Bernstein was doodling on her pad. After a moment she said, “We’re not thinking this through. The point is, do we want to isolate the parasite or not? If we do, there’s got to be a way. Dr. McNulty, you said the thing can’t go from one person to another more than four or five feet away, is that right?”
“About that, apparently,” McNulty said.
“So we’ve got two problems here. The first one is, if people collapse on the lifeboat, we can’t leave them there. They’ve got to be taken back to the hospital.”

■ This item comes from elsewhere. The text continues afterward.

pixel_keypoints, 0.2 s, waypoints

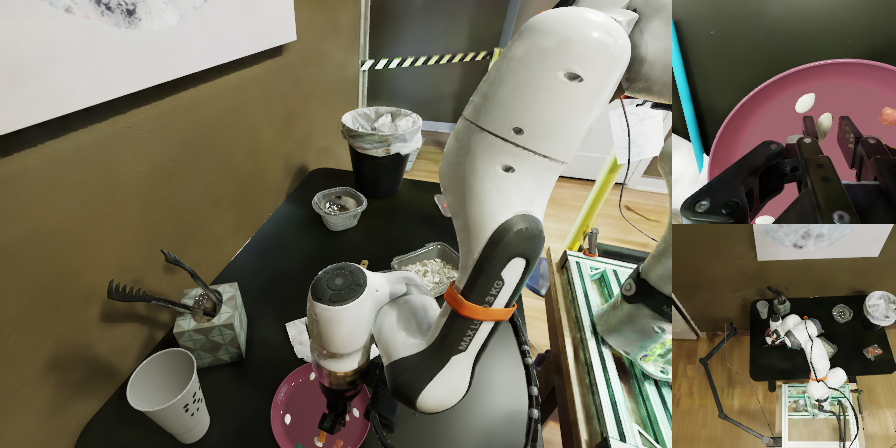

“And the first thing the parasite would do would be to jump to one of the people who come in to get the patient,” said Bliss.
“All right. So put a rope on a gurney or whatever you call it. Open the lifeboat door, throw the rope in. People inside put the patient on the gurney, throw the rope out. We pull the patient out and close the door. The parasite is still inside.”
“That might work,” McNulty said. “But then you get to the point where there’s one person left, and I just don’t see any way out of that. Either you go in and get that person, or else—” His voice stopped.
“That’s the second problem,” Mrs. Bernstein said. “But the only reason it’s a problem is we’re looking at it the wrong way. Why is there only one person left? Because nobody else is coming in.”
“I don’t quite follow,” said Bliss.
“Volunteers,” said Mrs. Bernstein. “Get volunteers to go into the lifeboat one at a time, whenever we take a patient out. That way there’s always somebody else for the parasite to jump to, and we can keep it there, in isolation, until we figure out something else to do.”
After a moment Bliss said, “By George, I think she’s got it.”